A school, a legacy restored

Ribbon-cutting to mark rebirth of schoolhouse as historical museum

September 03, 2006|By Cassandra A. Fortin | Cassandra A. Fortin,special to the sun

For decades, Christine Presberry Tolbert watched the slow deterioration of the one-room schoolhouse that generations of her family attended. She feared that the rich history of the Hosanna School in Darlington and of its students would be demolished along with the dilapidated structure if she didn't try to save it. In 1982, Tolbert went before the General Assembly seeking money to restore the schoolhouse to its original state and establish a museum.

"I wanted to restore the school to keep the African-American heritage alive," said Tolbert, a Berkley resident who retired in 1987 after 29 years as a teacher, counselor and supervisor with the Harford County public schools. "But I also wanted to share the experience of the students who attended the one-room school with the public."

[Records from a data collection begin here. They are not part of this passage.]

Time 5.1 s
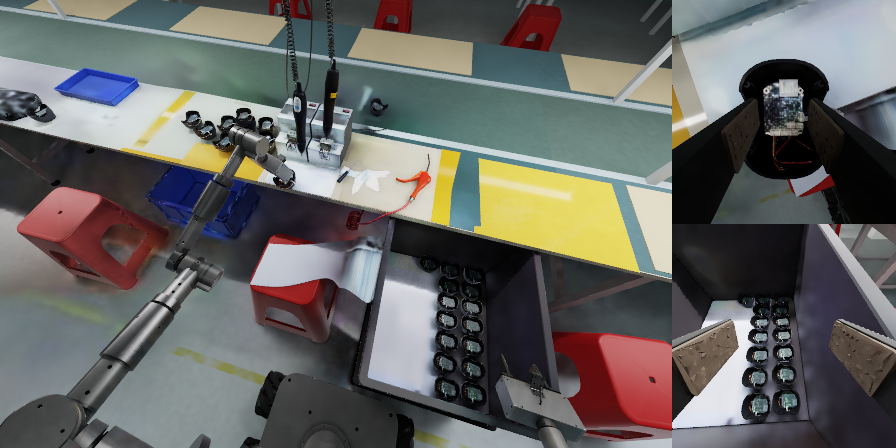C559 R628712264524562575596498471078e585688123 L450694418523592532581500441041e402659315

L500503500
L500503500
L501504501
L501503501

The dream of Tolbert and other organizers will be realized at a ribbon-cutting Saturday to commemorate the opening of the restored school and museum.

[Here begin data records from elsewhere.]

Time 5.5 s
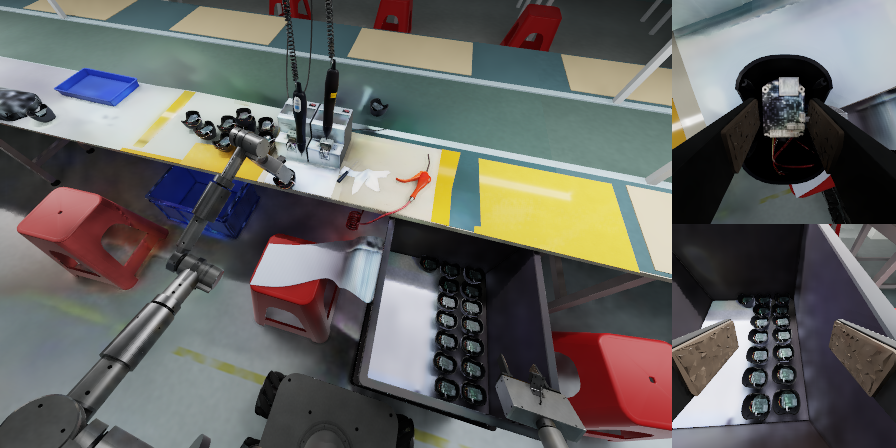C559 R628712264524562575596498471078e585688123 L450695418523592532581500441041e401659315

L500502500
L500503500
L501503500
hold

"It's so exciting and such a relief to see this project completed because African-Americans finally have something that gives us a historic presence in Harford County," Tolbert said.

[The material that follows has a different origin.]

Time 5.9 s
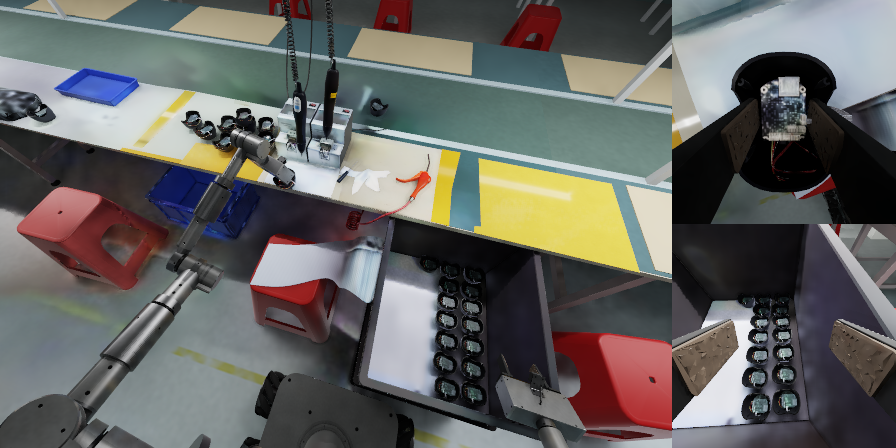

The opening event will last from 11 a.m. to 2 p.m. and will include guided tours, a presentation on Buffalo Soldiers, book signings by African-American authors and the ribbon-cutting.

Community support for the school will continue long after the fanfare of the opening ends.

County Executive David R. Craig has allotted an $18,000 annual grant for upkeep of the museum.

"The school is not only important to African-American heritage, but it's also a part of all of our history," said Craig. "We need to do what we can to help keep its doors open."

The school system has added an African-American section to the curriculum and is creating a permanent exhibit on the history of the county's black schools in the administration building.

"I want an exhibit that captures the essence of the one-room and consolidated black schools in the county," said Jacqueline C. Haas, superintendent of the county schools. "This is a part of our history that we don't want to forget. We don't want future generations growing up like us, not knowing it even existed."

Hosanna School was established in 1867 by the Federal Bureau of Refugees, Freedmen and Abandoned Lands, commonly known as the Freedmen's Bureau. It was Harford County's first public school for blacks.

To depict what life might have been like during the late 1860s, the museum contains artifacts including antique desks from the early 1900s, original chalkboards, textbooks such as a McGuffey Reader, a set of encyclopedias, a pair of lace-up shoes from the late 1800s, a lamp used in the mid-1800s, ice tongs and a meat grinder.

"I worked to put the museum together with items that were actually used by people that attended the school, as well as some that are representative of what would have been used," Tolbert said.

The museum experience also includes Gladys Williams, a former teacher at the school, teaching a lesson as it would have been taught in the early 1900s.

"She tells the visiting students what the schedule of the day might have been," Tolbert said. "She introduces civics and asks the kids if they know what it is called today."

Seeing what it was like to be in a classroom is necessary to appreciate the African-American one-rooms schools, Haas said.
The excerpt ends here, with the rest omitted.